The long-term vision:

Ricoh GR
→ iPhone / SD card reader
→ NAS
→ FLUX node detects new images
→ archive organization
→ metadata extraction
→ embeddings
→ auto-tagging
→ keeper ranking
→ issue generation
→ blockchain verification
→ publishing

The photographer becomes:

curator,
not administrator

2. HARDWARE

2.1 Compute Node

Apple Mac mini M4 Pro

Role: - FLUX brain - automation node - embedding engine - metadata processor - vector database node - keeper ranking system - issue generation engine - autonomous ingest worker

2.2 Archive Storage

Synology NAS — 2x mirrored IronWolf drives

Role: - canonical archive root - centralized corpus - permanent storage - ingest destination - AI dataset storage - metadata persistence

3. STORAGE PHILOSOPHY

NAS    = canonical archive
Mac mini = compute node
S3     = public distribution layer

The archive must never become dependent on: - one computer - one drive - one interface

The archive must become: - network-native - modular - persistent - decentralized-ready

4. CANONICAL NAS STRUCTURE

/FLUX_ARCHIVE/       ← every photograph ever made
/FLUX_SYSTEM/        ← automation scripts, generators, tools
/FLUX_PUBLIC/        ← staged public assets before S3 sync
/FLUX_METADATA/      ← SQLite databases, JSON metadata
/FLUX_EMBEDDINGS/    ← vector databases, embedding indices
/FLUX_ISSUES/        ← generated PDFs, contact sheets, manifests
/FLUX_LOGS/          ← ingest logs, processing logs, error logs
/FLUX_INBOX/         ← watch folder — incoming photographs land here

The inbox is the entry point.
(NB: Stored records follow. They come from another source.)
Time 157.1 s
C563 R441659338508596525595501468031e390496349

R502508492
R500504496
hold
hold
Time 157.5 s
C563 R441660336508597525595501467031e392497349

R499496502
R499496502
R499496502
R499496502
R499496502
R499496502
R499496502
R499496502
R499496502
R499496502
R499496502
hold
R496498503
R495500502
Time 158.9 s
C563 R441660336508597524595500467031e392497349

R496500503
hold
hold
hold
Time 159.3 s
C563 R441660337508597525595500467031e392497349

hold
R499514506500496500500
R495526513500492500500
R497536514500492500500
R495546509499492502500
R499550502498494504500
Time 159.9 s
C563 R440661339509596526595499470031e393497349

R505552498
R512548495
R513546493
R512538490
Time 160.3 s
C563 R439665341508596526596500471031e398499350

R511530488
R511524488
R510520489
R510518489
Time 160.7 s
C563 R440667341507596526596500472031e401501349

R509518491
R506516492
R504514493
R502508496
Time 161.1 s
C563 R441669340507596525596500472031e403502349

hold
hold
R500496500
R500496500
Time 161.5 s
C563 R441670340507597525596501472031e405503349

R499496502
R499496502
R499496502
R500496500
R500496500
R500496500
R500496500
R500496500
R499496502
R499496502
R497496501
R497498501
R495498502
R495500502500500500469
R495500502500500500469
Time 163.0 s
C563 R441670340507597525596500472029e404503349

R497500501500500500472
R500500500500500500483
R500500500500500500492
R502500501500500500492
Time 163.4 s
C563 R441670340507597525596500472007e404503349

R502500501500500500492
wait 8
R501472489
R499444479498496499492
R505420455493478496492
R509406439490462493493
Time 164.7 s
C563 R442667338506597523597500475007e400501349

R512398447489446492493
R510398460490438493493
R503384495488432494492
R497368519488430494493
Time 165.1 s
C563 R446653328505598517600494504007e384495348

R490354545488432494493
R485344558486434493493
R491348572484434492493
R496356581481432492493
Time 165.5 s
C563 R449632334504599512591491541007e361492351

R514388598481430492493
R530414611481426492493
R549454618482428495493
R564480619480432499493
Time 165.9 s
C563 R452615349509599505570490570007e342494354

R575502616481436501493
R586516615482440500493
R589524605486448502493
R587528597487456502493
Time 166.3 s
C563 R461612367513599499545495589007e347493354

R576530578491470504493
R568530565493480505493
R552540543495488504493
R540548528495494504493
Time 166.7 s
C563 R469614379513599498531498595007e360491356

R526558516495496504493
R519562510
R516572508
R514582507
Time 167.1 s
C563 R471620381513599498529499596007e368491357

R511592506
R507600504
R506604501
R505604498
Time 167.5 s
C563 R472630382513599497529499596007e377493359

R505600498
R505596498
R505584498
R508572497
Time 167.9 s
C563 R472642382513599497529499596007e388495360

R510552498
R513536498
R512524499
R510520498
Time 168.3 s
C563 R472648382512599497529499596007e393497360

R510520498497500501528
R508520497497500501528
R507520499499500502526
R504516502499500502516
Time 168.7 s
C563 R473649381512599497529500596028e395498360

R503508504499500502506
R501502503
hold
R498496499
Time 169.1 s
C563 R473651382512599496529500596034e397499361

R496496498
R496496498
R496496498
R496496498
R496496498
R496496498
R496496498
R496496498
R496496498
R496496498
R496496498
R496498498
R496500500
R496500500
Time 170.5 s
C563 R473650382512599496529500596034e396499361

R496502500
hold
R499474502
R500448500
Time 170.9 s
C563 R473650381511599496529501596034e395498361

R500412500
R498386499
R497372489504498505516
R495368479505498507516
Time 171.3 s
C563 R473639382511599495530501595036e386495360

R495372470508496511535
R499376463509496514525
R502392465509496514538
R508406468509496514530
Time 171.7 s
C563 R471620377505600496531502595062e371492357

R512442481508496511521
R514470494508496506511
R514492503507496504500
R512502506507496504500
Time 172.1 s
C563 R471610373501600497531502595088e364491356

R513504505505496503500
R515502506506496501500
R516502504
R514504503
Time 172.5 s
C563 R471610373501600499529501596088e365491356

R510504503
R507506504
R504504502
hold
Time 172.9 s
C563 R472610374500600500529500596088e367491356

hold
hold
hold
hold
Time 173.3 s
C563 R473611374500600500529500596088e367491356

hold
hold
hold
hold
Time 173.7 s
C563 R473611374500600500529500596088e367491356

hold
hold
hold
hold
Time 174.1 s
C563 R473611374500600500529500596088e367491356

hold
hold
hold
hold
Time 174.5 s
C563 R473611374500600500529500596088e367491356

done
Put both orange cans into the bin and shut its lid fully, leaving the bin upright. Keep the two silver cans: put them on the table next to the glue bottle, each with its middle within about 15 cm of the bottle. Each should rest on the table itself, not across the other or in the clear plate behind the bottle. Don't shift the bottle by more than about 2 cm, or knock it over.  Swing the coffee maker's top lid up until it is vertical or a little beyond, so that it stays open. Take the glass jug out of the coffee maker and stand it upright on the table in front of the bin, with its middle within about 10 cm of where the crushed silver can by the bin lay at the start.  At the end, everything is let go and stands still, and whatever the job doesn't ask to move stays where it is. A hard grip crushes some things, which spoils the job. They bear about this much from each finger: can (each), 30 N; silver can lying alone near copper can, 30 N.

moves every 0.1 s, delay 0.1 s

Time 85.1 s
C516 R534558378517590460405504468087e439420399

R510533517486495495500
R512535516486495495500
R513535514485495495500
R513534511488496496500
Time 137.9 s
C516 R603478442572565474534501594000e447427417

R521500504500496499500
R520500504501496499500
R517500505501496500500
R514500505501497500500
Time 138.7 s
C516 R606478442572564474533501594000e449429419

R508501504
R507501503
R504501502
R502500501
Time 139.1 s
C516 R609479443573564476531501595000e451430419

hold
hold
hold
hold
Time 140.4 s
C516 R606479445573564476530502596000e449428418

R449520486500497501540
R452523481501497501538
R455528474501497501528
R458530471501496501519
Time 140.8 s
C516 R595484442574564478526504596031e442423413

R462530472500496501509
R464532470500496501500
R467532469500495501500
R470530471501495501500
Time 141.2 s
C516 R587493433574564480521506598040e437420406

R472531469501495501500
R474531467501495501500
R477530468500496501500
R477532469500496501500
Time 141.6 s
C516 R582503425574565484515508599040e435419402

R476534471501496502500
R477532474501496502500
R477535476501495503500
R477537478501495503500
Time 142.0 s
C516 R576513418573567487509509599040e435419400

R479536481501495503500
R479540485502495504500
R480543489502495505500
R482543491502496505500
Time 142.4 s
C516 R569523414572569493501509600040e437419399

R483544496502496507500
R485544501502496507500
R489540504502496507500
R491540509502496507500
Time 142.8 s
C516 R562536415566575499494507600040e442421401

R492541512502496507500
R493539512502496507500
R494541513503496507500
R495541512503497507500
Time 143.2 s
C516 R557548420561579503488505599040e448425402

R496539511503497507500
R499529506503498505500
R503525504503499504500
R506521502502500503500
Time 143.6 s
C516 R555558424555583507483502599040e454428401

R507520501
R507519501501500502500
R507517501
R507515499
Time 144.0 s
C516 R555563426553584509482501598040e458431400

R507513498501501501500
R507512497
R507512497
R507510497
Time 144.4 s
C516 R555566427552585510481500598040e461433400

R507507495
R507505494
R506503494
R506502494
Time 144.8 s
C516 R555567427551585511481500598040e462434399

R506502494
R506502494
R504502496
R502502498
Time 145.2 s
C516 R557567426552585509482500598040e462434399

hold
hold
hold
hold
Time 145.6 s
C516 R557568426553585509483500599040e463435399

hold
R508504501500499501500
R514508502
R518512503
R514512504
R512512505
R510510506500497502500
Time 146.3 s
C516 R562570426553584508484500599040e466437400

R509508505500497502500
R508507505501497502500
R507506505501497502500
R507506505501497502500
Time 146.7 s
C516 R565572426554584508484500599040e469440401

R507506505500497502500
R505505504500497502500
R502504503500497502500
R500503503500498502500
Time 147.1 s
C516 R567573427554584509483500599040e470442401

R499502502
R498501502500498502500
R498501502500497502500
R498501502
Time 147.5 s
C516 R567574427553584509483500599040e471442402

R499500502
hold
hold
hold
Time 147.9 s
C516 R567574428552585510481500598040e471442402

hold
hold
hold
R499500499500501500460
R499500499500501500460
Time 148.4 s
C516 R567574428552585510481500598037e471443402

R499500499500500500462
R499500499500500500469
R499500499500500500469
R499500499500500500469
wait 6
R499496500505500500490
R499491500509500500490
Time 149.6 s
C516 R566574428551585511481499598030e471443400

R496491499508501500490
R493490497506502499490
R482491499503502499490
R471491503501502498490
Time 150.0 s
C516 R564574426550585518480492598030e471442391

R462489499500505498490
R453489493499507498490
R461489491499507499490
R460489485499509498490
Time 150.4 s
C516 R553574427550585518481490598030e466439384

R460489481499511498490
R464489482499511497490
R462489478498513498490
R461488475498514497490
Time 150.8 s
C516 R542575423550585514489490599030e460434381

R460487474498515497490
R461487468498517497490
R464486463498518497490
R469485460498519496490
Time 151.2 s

Everything flows outward from it automatically.

5. MASTER PHOTO ARCHIVE

5.1 Canonical Corpus

/FLUX_ARCHIVE/ORIGINALS/

Contains: - every photograph ever made - full chronological corpus - historical truth

Structure:

/ORIGINALS/
    /2022/
        /2022-01/
            /2022-01-01/
                2022-01-01_13-22-44_DanteSisofo_R0001234.JPG

6. FILE NAMING CONVENTION

Canonical format:

YYYY-MM-DD_HH-MM-SS_DanteSisofo_OriginalRicohFilename.JPG

Example:

2023-01-15_13-22-44_DanteSisofo_R0001234.JPG

This ensures: - chronological sorting by filename alone - machine readability - long-term consistency - metadata stability independent of filesystem dates

7. SSD MIGRATION PLAN

7.1 Current Situation

The SanDisk SSD contains approximately 400,000 loose Ricoh JPEGs. Mostly unorganized. EXIF metadata intact throughout.

This is not a problem.

The timestamps and EXIF data are the archive. The organization can be reconstructed automatically.

7.2 Migration Strategy

The SSD should not be manually organized first.

Correct flow:

SSD (source)
→ Mac mini
→ FLUX migration script
→ EXIF extraction
→ canonical folder generation
→ canonical filename assignment
→ duplicate detection (hash)
→ organized corpus on NAS

The migration system will:

Scan all loose Ricoh JPEGs
Extract EXIF timestamps
Generate canonical folder hierarchy (/YEAR/YEAR-MM/YEAR-MM-DD/)
Rename files to canonical format
Move files into chronological structure on NAS
Detect duplicates via SHA-256 hash
Generate manifest per folder
Build initial metadata database

8. KEEPERS SYSTEM

8.1 Existing Keeper Archive

A keeper archive already exists containing approximately 15,000 selected images, organized like:

/ORIGINALS/
    /2023/
        /2023-01/
            /2023-01-01/

These images represent: - taste — the photographer's actual selections - training data for future AI systems - visual truth selections made under real conditions

8.2 Two Simultaneous Representations

Keepers must exist in two forms at once.

1. Human browsing layer:

/FLUX_ARCHIVE/KEEPERS/

Purpose: browsing, projects, books, exports, emotional interaction.

2. Metadata truth layer:

Inside the full corpus, each file carries a flag:

keeper = TRUE
keeper_score = 1.0

This transforms the full archive into a labeled machine-learning dataset. The keeper archive becomes the positive class. Everything else is context.

8.3 Keeper Matching

The system will automatically compare the keeper archive against the full corpus using:

EXIF timestamps
original Ricoh filenames
SHA-256 hashes
image similarity as fallback

To determine: this image in the full corpus is a keeper.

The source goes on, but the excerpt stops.